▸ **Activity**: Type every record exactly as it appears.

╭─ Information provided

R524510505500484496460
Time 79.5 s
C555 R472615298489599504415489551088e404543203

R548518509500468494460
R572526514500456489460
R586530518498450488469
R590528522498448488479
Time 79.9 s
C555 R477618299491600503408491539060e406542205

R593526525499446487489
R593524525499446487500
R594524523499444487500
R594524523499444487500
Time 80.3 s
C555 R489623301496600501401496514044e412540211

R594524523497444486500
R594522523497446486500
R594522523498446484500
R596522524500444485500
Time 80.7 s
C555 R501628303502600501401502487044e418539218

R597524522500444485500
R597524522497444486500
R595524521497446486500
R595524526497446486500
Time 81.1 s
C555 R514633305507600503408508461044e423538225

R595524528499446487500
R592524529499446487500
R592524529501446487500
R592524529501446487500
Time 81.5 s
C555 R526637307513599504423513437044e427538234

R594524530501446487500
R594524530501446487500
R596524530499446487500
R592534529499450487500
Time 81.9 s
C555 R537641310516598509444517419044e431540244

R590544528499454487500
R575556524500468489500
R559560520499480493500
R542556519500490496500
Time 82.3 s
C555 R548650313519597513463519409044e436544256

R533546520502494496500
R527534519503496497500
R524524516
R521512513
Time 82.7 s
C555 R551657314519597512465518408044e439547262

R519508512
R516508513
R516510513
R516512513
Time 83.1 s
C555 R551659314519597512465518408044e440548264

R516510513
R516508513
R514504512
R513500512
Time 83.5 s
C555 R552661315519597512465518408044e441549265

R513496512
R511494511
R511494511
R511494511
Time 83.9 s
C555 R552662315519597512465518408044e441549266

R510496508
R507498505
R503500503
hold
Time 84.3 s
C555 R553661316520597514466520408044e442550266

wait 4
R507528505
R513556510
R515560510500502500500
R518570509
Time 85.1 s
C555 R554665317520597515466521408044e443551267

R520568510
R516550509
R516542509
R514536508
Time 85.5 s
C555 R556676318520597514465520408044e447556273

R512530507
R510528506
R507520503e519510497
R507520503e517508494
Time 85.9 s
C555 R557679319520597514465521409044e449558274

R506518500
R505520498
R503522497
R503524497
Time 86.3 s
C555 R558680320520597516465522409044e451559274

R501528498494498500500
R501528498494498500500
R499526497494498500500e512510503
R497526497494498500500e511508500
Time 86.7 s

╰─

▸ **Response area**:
R524510505500484496460
Time 79.5 s
C555 R472615298489599504415489551088e404543203

R548518509500468494460
R572526514500456489460
R586530518498450488469
R590528522498448488479
Time 79.9 s
C555 R477618299491600503408491539060e406542205

R593526525499446487489
R593524525499446487500
R594524523499444487500
R594524523499444487500
Time 80.3 s
C555 R489623301496600501401496514044e412540211

R594524523497444486500
R594522523497446486500
R594522523498446484500
R596522524500444485500
Time 80.7 s
C555 R501628303502600501401502487044e418539218

R597524522500444485500
R597524522497444486500
R595524521497446486500
R595524526497446486500
Time 81.1 s
C555 R514633305507600503408508461044e423538225

R595524528499446487500
R592524529499446487500
R592524529501446487500
R592524529501446487500
Time 81.5 s
C555 R526637307513599504423513437044e427538234

R594524530501446487500
R594524530501446487500
R596524530499446487500
R592534529499450487500
Time 81.9 s
C555 R537641310516598509444517419044e431540244

R590544528499454487500
R575556524500468489500
R559560520499480493500
R542556519500490496500
Time 82.3 s
C555 R548650313519597513463519409044e436544256

R533546520502494496500
R527534519503496497500
R524524516
R521512513
Time 82.7 s
C555 R551657314519597512465518408044e439547262

R519508512
R516508513
R516510513
R516512513
Time 83.1 s
C555 R551659314519597512465518408044e440548264

R516510513
R516508513
R514504512
R513500512
Time 83.5 s
C555 R552661315519597512465518408044e441549265

R513496512
R511494511
R511494511
R511494511
Time 83.9 s
C555 R552662315519597512465518408044e441549266

R510496508
R507498505
R503500503
hold
Time 84.3 s
C555 R553661316520597514466520408044e442550266

wait 4
R507528505
R513556510
R515560510500502500500
R518570509
Time 85.1 s
C555 R554665317520597515466521408044e443551267

R520568510
R516550509
R516542509
R514536508
Time 85.5 s
C555 R556676318520597514465520408044e447556273

R512530507
R510528506
R507520503e519510497
R507520503e517508494
Time 85.9 s
C555 R557679319520597514465521409044e449558274

R506518500
R505520498
R503522497
R503524497
Time 86.3 s
C555 R558680320520597516465522409044e451559274

R501528498494498500500
R501528498494498500500
R499526497494498500500e512510503
R497526497494498500500e511508500
Time 86.7 s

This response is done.